0

I have an array made up of objects. Each object has two properties: name, value.

array = [
 {
  name: 'name1',
  value: 0
 },
 {
  name: 'name2',
  value: 2
 },
 {
  name: 'name3',
  value: 4
 },
 {
  name: 'name4',
  value: 4
 },
 {
  name: 'name5',
  value: 3
 },
 {
  name: 'name6',
  value: 2
 },
 {
  name: 'name7',
  value: 0
 },
 {
  name: 'name8',
  value: 1
 },
 ...
]

How do I get objects with the highest value property? In the above example I should restitute objects that have value = 4, value = 3, value = 2 (i.e. the first 3 largest values) i have tried something like this: 

let first: 0
let second: 0
let third: 0
array.map((res: any) => {
    if (res.value > first) {
    third = second
    second = first
    first = res
} else if (res.value > second) {
    third = second
    second = res

} else if (res.value > third) {
    third = res
}
})

The problem is that if there are two or more objects with the same value, it does not return them both, but only one.

jacopotaba
  • 84
  • 10

3 Answers3

2

You need to sort the array first and then find all the elements containing top 3 values. For that you might need to keep an array checking if you have pushed all the elements containing the same value or not.

var pickedValues = [];
array = array
  .sort((a, b) => a.value > b.value ? -1 : 1)
  .filter(el => {
    if(pickedValues.length === 3 && !pickedValues.includes(el.value)) return false;

    if(!pickedValues.includes(el.value)) pickedValues.push(el.value);

    return true;
  });

Check the working code below:

var array = [{
    name: 'name1',
    value: 0
  },
  {
    name: 'name2',
    value: 2
  },
  {
    name: 'name3',
    value: 4
  },
  {
    name: 'name4',
    value: 4
  },
  {
    name: 'name5',
    value: 3
  },
  {
    name: 'name6',
    value: 2
  },
  {
    name: 'name7',
    value: 0
  },
  {
    name: 'name8',
    value: 1
  },
];

var pickedValues = [];
array = array
  .sort((a, b) => a.value > b.value ? -1 : 1)
  .filter(el => {
    if(pickedValues.length === 3 && !pickedValues.includes(el.value)) return false;
    
    if(!pickedValues.includes(el.value)) pickedValues.push(el.value);
    
    return true;
  });
  
  
console.log(array)
Archie
  • 901
  • 4
  • 11
0

Here is how you do it in detail.

let array = [
 {
  name: 'name1',
  value: 0
 },
 {
  name: 'name2',
  value: 2
 },
 {
  name: 'name3',
  value: 4
 },
 {
  name: 'name4',
  value: 4
 },
 {
  name: 'name5',
  value: 3
 },
 {
  name: 'name6',
  value: 2
 },
 {
  name: 'name7',
  value: 0
 },
 {
  name: 'name8',
  value: 1
 }];

let sorted = array.sort(function(a, b) {
    if(a.value > b.value) { return -1 };
    if(a.value < b.value) { return 1 };

    return 0;
});

console.table(array.splice(0, 3));
Vijay Joshi
  • 919
  • 7
  • 17
0

First you need to sort the array, you can use the default sort method, why we have taken the copy using spread syntax is basically we don't want to mutate the existing array.

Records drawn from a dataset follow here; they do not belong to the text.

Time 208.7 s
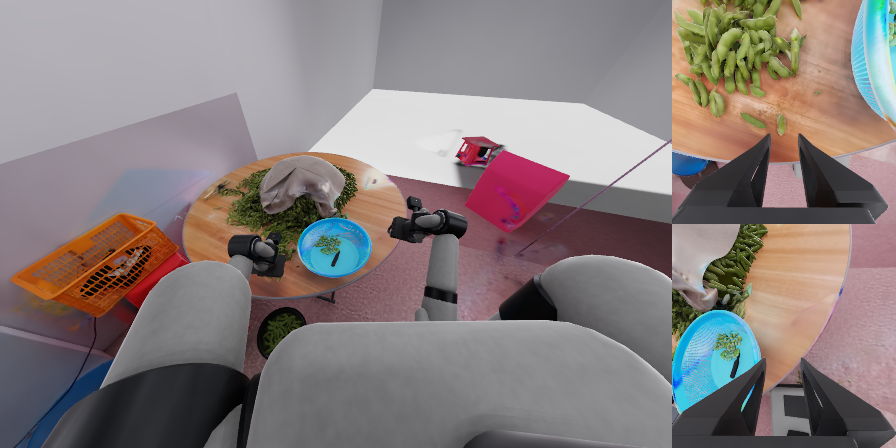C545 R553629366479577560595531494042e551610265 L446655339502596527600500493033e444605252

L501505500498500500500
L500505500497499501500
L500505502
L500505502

Once you sort you can do a slice which will give you the required elements.

See the working code snippet

let array = [
 {
  name: 'name1',
  value: 0
 },
 {
  name: 'name2',
  value: 2
 },
 {
  name: 'name3',
  value: 4
 },
 {
  name: 'name4',
  value: 4
 },
 {
  name: 'name5',
  value: 3
 },
 {
  name: 'name6',
  value: 2
 },
 {
  name: 'name7',
  value: 0
 },
 {
  name: 'name8',
  value: 1
 }
]

let sortedArray = [...array].sort((a,b) => b.value - a.value)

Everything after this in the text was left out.